Japanese spider crab. (stop looking at me like that!)
...a dragonfish.
so sure, i love everything ocean and animals, the dolphin show was great, yeah yeah.
But anyone who knows me well knows, or should know, that i really do not enjoy museums much and i HATE crowds!! Point 1: a museum is really just an artificially produced phenomenon. a building that looks and feels like any other boring institution or corporation. indoor lighting, indoor air, security checks, overpriced food and stupid plastic junk in a gift shop.
yes, i love the animals. moot point.
but drive 6 hours to walk around in a stale-air building amongst hordes of stinky people (Point 2) and crying babies and annoying strollers everywhere that get in your way, and yes my grump side is showing...
deep breath.find my happy place.
on to the Coke museum.
same game, only even more geared to commercialism. one big coke ad.
but, i can't deny, that tasting center at the end, where you go around and taste all 100 different varieties of coke products from all over the world at the end...that was fun.
(good thing the bathrooms were strategically placed nearby, 100 tastes of soda pop creates a lot of well, you know.)
and now i'll finish my rant and be done:
Top 10 deal-breakers/Annoyances/Things that made me want to SCREAM of the Day:
10. Sticking out tongue and making icky mouth noises while playing video games
9. Icky mouth noises while driving (beginning to boil inside..)
8. Tapping fingers to the beat of the turn signal. (...preparing to elbow someone in the jaw..)
7. Having to Control EV.RY.THING!!!!! such as....
6. Travel plans
5. Dinner plans
4. Driving
3. Fake happy sing-song noises when everyone else is obviously in a bad mood and it's like you're patronizing, taunting us. (preparing to tighten fist upon impact...)
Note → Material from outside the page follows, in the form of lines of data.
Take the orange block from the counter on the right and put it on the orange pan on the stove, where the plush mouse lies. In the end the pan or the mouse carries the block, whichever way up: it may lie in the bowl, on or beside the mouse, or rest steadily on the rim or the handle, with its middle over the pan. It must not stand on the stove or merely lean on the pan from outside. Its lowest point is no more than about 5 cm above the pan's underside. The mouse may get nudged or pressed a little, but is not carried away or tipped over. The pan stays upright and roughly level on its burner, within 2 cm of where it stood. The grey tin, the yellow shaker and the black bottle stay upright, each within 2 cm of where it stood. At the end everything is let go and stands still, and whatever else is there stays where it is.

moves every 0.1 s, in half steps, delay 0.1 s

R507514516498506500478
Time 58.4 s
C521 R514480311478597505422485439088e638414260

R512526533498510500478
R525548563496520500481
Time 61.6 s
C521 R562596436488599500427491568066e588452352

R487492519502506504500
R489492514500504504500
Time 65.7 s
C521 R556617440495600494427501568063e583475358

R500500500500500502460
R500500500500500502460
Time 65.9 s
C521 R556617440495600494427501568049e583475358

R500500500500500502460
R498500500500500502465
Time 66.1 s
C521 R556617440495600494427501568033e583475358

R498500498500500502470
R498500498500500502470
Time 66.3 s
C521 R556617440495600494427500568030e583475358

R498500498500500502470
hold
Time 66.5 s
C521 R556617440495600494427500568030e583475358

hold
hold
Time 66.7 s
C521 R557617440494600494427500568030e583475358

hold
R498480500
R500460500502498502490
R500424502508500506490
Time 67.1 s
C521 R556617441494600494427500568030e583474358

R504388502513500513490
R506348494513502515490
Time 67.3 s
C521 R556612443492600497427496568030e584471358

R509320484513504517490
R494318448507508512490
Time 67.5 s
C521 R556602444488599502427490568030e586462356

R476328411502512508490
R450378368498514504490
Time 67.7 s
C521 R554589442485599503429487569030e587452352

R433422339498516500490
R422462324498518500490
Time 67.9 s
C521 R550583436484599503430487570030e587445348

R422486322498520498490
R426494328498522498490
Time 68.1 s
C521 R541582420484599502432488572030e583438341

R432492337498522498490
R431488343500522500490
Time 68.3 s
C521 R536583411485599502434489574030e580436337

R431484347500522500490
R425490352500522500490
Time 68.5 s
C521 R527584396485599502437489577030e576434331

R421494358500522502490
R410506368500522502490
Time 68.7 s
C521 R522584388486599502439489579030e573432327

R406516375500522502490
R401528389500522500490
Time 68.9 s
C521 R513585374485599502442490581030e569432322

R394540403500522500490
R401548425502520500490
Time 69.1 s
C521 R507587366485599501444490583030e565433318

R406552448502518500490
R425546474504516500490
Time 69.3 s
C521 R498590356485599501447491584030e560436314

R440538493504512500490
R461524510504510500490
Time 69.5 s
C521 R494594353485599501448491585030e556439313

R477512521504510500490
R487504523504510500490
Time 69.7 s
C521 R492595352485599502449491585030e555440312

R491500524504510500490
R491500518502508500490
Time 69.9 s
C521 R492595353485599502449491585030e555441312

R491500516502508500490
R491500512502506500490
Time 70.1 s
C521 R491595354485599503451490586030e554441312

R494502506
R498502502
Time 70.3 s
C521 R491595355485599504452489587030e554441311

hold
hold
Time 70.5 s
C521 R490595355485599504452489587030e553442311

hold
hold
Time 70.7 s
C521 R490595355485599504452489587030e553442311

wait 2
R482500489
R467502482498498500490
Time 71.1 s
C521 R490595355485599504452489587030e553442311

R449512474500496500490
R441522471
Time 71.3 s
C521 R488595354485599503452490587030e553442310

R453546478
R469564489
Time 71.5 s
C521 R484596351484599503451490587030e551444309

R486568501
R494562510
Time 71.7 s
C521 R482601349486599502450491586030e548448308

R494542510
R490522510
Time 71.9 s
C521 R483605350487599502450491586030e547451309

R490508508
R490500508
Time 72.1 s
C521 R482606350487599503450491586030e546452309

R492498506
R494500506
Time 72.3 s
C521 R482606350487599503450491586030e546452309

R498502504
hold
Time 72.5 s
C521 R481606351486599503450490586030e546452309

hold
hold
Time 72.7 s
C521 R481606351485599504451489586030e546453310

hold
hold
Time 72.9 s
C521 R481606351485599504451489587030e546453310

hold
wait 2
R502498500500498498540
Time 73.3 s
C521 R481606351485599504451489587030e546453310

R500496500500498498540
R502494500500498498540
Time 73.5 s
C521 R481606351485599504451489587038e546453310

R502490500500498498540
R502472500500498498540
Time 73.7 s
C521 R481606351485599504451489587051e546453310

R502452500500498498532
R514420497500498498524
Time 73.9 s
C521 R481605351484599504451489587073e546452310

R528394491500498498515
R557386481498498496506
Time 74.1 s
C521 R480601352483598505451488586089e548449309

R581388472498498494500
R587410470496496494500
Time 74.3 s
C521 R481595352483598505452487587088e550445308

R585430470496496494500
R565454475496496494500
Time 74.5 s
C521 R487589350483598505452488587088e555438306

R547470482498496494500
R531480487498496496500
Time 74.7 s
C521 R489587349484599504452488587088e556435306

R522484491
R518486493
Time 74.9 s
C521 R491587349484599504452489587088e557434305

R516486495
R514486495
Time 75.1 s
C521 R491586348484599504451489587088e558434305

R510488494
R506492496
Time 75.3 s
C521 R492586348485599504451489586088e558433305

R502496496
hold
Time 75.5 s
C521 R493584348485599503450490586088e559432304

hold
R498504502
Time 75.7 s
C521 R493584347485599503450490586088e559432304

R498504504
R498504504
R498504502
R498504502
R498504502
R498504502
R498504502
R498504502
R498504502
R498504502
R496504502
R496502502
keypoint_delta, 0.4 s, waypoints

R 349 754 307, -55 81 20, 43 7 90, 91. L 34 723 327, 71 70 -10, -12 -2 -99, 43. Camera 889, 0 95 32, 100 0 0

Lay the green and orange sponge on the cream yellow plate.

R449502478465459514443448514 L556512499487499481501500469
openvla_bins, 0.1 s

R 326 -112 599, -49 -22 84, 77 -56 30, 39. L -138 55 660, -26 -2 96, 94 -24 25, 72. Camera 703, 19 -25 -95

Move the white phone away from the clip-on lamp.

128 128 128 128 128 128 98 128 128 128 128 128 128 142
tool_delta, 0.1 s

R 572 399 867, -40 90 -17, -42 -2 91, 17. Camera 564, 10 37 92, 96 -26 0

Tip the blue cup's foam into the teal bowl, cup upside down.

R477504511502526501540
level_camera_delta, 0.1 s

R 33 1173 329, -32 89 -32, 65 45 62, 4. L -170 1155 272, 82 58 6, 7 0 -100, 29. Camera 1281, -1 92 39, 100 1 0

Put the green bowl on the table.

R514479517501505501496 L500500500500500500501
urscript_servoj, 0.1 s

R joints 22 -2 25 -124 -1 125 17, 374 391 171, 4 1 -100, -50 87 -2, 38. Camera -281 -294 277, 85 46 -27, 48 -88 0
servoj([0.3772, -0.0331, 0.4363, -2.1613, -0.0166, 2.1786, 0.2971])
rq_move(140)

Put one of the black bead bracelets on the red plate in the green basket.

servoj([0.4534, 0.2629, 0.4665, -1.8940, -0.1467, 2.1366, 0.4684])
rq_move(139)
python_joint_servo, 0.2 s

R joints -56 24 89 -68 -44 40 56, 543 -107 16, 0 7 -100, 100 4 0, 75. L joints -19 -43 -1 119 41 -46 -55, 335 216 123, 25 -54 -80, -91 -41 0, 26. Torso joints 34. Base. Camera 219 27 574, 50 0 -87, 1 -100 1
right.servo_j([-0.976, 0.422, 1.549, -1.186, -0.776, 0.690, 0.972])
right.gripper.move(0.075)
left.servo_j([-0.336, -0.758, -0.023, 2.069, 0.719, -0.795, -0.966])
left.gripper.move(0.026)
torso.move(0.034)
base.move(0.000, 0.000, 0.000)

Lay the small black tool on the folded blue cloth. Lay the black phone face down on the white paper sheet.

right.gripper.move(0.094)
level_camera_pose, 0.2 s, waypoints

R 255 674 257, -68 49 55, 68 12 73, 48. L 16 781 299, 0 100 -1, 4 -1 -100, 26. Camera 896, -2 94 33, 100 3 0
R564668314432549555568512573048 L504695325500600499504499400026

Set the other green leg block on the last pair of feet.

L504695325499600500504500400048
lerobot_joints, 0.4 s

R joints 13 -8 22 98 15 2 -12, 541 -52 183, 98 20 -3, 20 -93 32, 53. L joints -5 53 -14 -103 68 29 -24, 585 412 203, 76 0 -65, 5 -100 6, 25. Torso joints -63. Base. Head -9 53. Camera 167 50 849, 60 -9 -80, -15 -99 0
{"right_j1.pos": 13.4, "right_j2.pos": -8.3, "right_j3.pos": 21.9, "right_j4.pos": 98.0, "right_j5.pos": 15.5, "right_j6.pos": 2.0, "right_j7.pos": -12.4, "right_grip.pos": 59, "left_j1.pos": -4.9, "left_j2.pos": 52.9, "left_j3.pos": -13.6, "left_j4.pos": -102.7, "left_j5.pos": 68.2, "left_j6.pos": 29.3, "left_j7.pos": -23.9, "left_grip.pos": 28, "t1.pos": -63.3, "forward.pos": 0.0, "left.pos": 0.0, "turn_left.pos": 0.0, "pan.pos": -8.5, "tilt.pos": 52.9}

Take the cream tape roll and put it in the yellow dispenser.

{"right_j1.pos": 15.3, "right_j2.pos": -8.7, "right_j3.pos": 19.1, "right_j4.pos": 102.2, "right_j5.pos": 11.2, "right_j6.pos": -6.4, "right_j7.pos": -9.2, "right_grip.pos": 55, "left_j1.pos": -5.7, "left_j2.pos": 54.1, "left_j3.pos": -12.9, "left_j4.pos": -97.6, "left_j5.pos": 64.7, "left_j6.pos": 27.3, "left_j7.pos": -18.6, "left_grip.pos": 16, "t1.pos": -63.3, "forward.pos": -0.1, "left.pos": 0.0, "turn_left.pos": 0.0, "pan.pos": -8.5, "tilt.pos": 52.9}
2. saying "you're welcome" too often when fishing for compliments/ appreciation. (breathe deep..and..)
1. icky mouth noises. (More elbow strikes!! Superman punch!!! i'm goin' off the RAILS!!!!)
Disclaimer: I know that by airing all of my many, many pet peeves and annoyances i will surely scare off any possible interest in future relationships, as i am displaying my very keen potential at being the worlds biggest grumpy old fart EVER! oh well, i actually sort of take pride in that, for old farts are old enough to stop being people-pleasers and start being themselves and choosing what they want in life, not just trying to make someone else's life a cherry pie. nope, i'm nobody's pie.
Maybe my particularities will one day make me a frumpy old maid that lives alone, but that's ok, i can still enjoy people, just can't handle living with them.
oh and happy anniversary to me. yep, i've been happily OUT of a relationship for 3 years now. i have more comments on that subject, but i'll save that for another time.
this ends today's episode of KUWTN. stay tuned, Grumpy Old FArt returns soon! (hopefully tomorrow!)
goodnight.
Thursday, February 18, 2016
Sunday, February 7, 2016
Selfie practice
Why am I not in bed. It's past midnight. The bewitching hour, when nothing of value is posteth. Guten nacht, mein Freund, mein hund. (Ha, du sprichst Deutsch nicht, no?)